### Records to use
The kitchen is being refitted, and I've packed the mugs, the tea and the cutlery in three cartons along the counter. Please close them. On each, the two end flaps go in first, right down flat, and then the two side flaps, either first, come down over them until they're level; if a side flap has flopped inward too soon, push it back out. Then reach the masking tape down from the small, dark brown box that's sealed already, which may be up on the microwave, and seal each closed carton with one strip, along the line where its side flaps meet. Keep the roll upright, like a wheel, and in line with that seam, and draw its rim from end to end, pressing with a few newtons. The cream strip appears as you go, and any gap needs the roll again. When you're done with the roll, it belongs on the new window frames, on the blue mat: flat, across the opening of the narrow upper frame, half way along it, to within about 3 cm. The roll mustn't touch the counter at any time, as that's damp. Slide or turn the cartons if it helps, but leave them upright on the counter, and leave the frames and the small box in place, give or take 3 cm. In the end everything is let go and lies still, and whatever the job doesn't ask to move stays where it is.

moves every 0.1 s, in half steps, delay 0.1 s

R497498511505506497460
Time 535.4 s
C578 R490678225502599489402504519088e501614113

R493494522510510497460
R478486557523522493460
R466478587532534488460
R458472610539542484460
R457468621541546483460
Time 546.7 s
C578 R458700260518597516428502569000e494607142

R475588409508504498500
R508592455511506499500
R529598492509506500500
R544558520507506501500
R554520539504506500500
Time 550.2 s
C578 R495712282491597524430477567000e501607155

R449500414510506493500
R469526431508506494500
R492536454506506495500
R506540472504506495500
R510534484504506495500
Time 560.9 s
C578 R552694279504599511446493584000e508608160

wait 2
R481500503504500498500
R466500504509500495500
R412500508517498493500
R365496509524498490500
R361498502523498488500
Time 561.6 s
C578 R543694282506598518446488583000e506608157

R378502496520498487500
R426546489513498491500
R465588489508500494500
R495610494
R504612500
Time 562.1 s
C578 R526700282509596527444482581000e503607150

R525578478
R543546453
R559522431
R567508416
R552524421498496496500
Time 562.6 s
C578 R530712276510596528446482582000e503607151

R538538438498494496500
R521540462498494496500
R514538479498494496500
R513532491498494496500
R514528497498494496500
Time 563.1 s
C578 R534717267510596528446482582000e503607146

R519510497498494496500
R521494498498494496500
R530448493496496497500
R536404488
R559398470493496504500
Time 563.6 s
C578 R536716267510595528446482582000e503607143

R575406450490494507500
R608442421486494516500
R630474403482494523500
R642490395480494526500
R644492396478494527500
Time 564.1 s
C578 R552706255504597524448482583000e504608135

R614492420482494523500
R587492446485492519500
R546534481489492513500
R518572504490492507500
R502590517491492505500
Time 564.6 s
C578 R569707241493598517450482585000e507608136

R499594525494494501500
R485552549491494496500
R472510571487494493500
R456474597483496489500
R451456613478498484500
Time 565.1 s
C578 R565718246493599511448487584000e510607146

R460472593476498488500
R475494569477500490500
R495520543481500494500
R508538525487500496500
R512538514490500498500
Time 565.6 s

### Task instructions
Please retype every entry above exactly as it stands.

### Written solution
The kitchen is being refitted, and I've packed the mugs, the tea and the cutlery in three cartons along the counter. Please close them. On each, the two end flaps go in first, right down flat, and then the two side flaps, either first, come down over them until they're level; if a side flap has flopped inward too soon, push it back out. Then reach the masking tape down from the small, dark brown box that's sealed already, which may be up on the microwave, and seal each closed carton with one strip, along the line where its side flaps meet. Keep the roll upright, like a wheel, and in line with that seam, and draw its rim from end to end, pressing with a few newtons. The cream strip appears as you go, and any gap needs the roll again. When you're done with the roll, it belongs on the new window frames, on the blue mat: flat, across the opening of the narrow upper frame, half way along it, to within about 3 cm. The roll mustn't touch the counter at any time, as that's damp. Slide or turn the cartons if it helps, but leave them upright on the counter, and leave the frames and the small box in place, give or take 3 cm. In the end everything is let go and lies still, and whatever the job doesn't ask to move stays where it is.

moves every 0.1 s, in half steps, delay 0.1 s

R497498511505506497460
Time 535.4 s
C578 R490678225502599489402504519088e501614113

R493494522510510497460
R478486557523522493460
R466478587532534488460
R458472610539542484460
R457468621541546483460
Time 546.7 s
C578 R458700260518597516428502569000e494607142

R475588409508504498500
R508592455511506499500
R529598492509506500500
R544558520507506501500
R554520539504506500500
Time 550.2 s
C578 R495712282491597524430477567000e501607155

R449500414510506493500
R469526431508506494500
R492536454506506495500
R506540472504506495500
R510534484504506495500
Time 560.9 s
C578 R552694279504599511446493584000e508608160

wait 2
R481500503504500498500
R466500504509500495500
R412500508517498493500
R365496509524498490500
R361498502523498488500
Time 561.6 s
C578 R543694282506598518446488583000e506608157

R378502496520498487500
R426546489513498491500
R465588489508500494500
R495610494
R504612500
Time 562.1 s
C578 R526700282509596527444482581000e503607150

R525578478
R543546453
R559522431
R567508416
R552524421498496496500
Time 562.6 s
C578 R530712276510596528446482582000e503607151

R538538438498494496500
R521540462498494496500
R514538479498494496500
R513532491498494496500
R514528497498494496500
Time 563.1 s
C578 R534717267510596528446482582000e503607146

R519510497498494496500
R521494498498494496500
R530448493496496497500
R536404488
R559398470493496504500
Time 563.6 s
C578 R536716267510595528446482582000e503607143

R575406450490494507500
R608442421486494516500
R630474403482494523500
R642490395480494526500
R644492396478494527500
Time 564.1 s
C578 R552706255504597524448482583000e504608135

R614492420482494523500
R587492446485492519500
R546534481489492513500
R518572504490492507500
R502590517491492505500
Time 564.6 s
C578 R569707241493598517450482585000e507608136

R499594525494494501500
R485552549491494496500
R472510571487494493500
R456474597483496489500
R451456613478498484500
Time 565.1 s
C578 R565718246493599511448487584000e510607146

R460472593476498488500
R475494569477500490500
R495520543481500494500
R508538525487500496500
R512538514490500498500
Time 565.6 s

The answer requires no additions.